Department of Clinical Radiation Sciences, Institute of Clinical Sciences, Sahlgrenska Academy, Gothenburg University, Gothenburg, Sweden.
Regional Cancer Centre West, Gothenburg, Sweden.
Int J Health Policy Manag. 2022 Dec 6;11(11):2707-2718. doi: 10.34172/ijhpm.2022.5693. Epub 2022 Feb 26.
Healthcare is complex with multi-professional staff and a variety of patient care pathways. Time pressure and minimal margins for errors, as well as tension between hierarchical power and the power of the professions, make it challenging to implement new policies or procedures. This paper explores five improvement cases in healthcare integrating system dynamics (SD) into action research (AR), aiming to identify methodological aspects of how this integration supported multi-professional groups to discover workable solutions to work-related challenges.
This re-analysis was conducted by a multi-disciplinary research group using an iterative abductive approach applying qualitative analysis to structure and understand the empirical material. Frameworks for consultancy assignments/client projects were used to identify case project stages (workflow steps) and socio-analytical questions were used to bridge between the AR and SD perspectives.
All studied cases began with an extensive AR-inspired inventory of problems/objectives and ended with an SD-facilitated experimental phase where mutually agreed solutions were tested . Time was primarily divided between facilitated group discussions during meetings and modelling work between meetings. Work principles ensured that the voice of each participant was heard, inspired engagement, interaction, and exploratory mutual learning activities. There was an overall pattern of two major divergent and convergent phases, as each group moved towards a mutually developed point of reference for their problem/objective and solution, a case-specific multi-professional knowledge repository.
By integrating SD into AR, more favourable outcomes for the client organization may be achieved than when applying either approach in isolation. We found that SD provided a platform that facilitated experiential learning in the AR process. The identified results were calibrated to local needs and circumstances, and compared to traditional top-down implementation for change processes, improved the likelihood of sustained actualisation.
医疗保健是一个复杂的系统,涉及多专业人员和多种患者护理路径。时间压力和最小的错误空间,以及等级权力和专业权力之间的紧张关系,使得实施新政策或程序具有挑战性。本文探讨了将系统动力学(SD)融入行动研究(AR)的五个医疗保健改进案例,旨在确定这种整合如何支持多专业团队发现可行的解决方案,以应对与工作相关的挑战的方法学方面。

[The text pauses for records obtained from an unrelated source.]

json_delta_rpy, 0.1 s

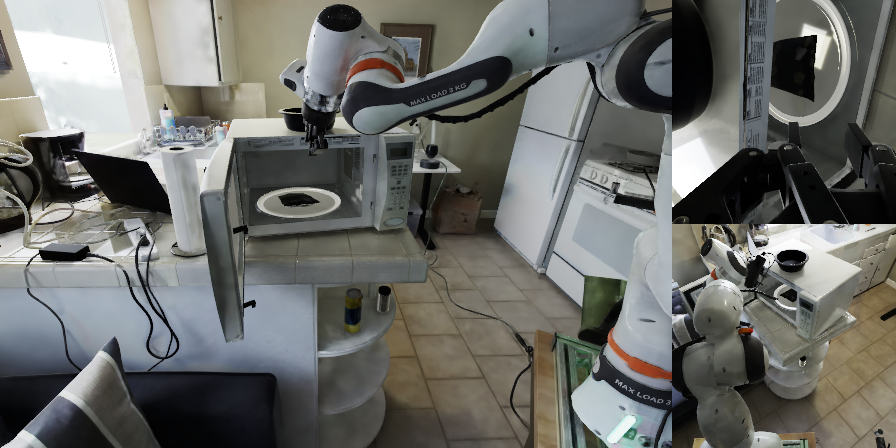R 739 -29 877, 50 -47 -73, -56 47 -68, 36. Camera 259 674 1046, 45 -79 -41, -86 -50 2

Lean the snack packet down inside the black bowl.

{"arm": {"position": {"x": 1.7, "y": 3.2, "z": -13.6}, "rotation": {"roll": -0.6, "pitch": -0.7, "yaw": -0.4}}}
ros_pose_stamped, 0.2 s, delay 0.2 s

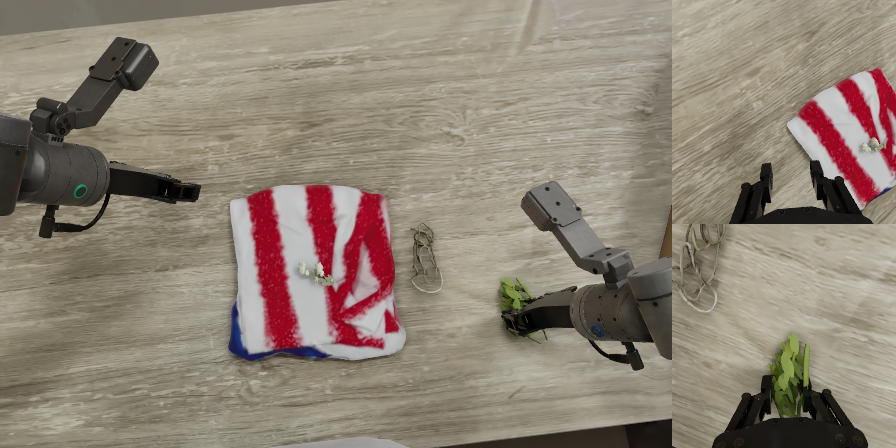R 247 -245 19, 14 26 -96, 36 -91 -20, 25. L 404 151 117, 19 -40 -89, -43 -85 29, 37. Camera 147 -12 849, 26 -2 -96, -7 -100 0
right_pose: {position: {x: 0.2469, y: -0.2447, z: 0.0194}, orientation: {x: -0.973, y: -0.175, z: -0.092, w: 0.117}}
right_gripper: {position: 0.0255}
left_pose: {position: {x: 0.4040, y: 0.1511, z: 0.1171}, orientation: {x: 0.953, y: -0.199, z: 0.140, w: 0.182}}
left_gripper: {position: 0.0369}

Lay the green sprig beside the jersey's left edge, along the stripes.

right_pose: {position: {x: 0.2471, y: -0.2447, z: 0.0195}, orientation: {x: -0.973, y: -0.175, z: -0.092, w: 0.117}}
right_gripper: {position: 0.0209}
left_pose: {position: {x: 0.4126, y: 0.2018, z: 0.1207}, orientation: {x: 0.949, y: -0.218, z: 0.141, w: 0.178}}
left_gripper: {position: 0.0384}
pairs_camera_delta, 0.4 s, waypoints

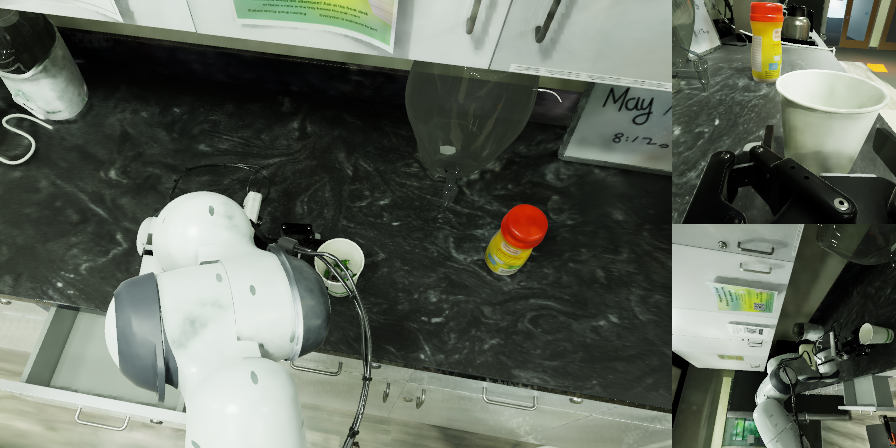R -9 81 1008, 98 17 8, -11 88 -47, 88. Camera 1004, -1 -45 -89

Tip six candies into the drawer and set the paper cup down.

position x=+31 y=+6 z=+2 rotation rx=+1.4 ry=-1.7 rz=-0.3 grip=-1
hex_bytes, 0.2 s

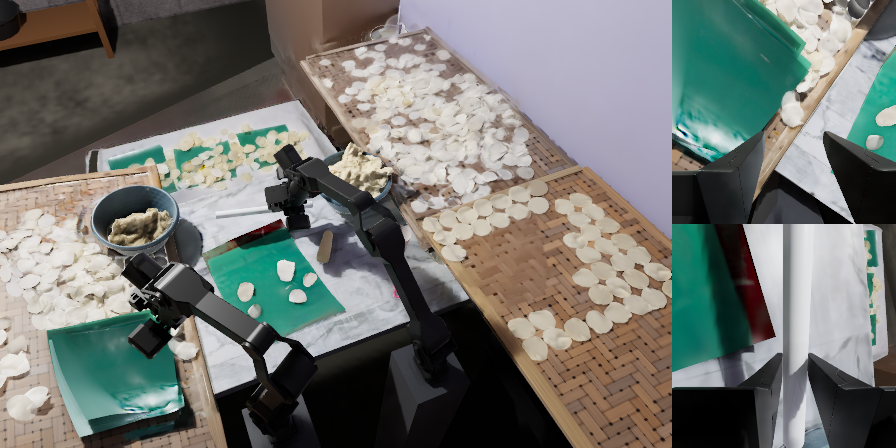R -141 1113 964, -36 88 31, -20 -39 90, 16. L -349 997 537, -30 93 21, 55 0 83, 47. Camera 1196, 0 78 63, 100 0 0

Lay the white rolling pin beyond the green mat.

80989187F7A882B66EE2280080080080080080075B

一个多学科研究小组使用迭代归纳方法对这 5 个案例进行了重新分析,该方法使用定性分析来构建和理解经验材料。顾问任务/客户项目框架用于识别案例项目阶段(工作流程步骤),社会分析问题用于在 AR 和 SD 视角之间架起桥梁。
所有研究案例都从广泛的 AR 启发式问题/目标清单开始,以 SD 促进的实验阶段结束,在该阶段,共同商定的解决方案得到了测试。时间主要分为会议期间的小组讨论和会议之间的建模工作。工作原则确保了每个参与者的声音都被听到,激发了参与、互动和探索性的相互学习活动。总体上存在两个主要的发散和收敛阶段的模式,因为每个团队都朝着他们的问题/目标和解决方案的共同发展的参考点前进,形成了特定于案例的多专业知识库。
通过将 SD 融入 AR,客户组织可能会获得比单独应用任何方法更好的结果。我们发现,SD 提供了一个平台,在 AR 过程中促进了体验式学习。确定的结果根据当地的需求和情况进行了校准,并与传统的自上而下的变革过程进行了比较,提高了持续实现的可能性。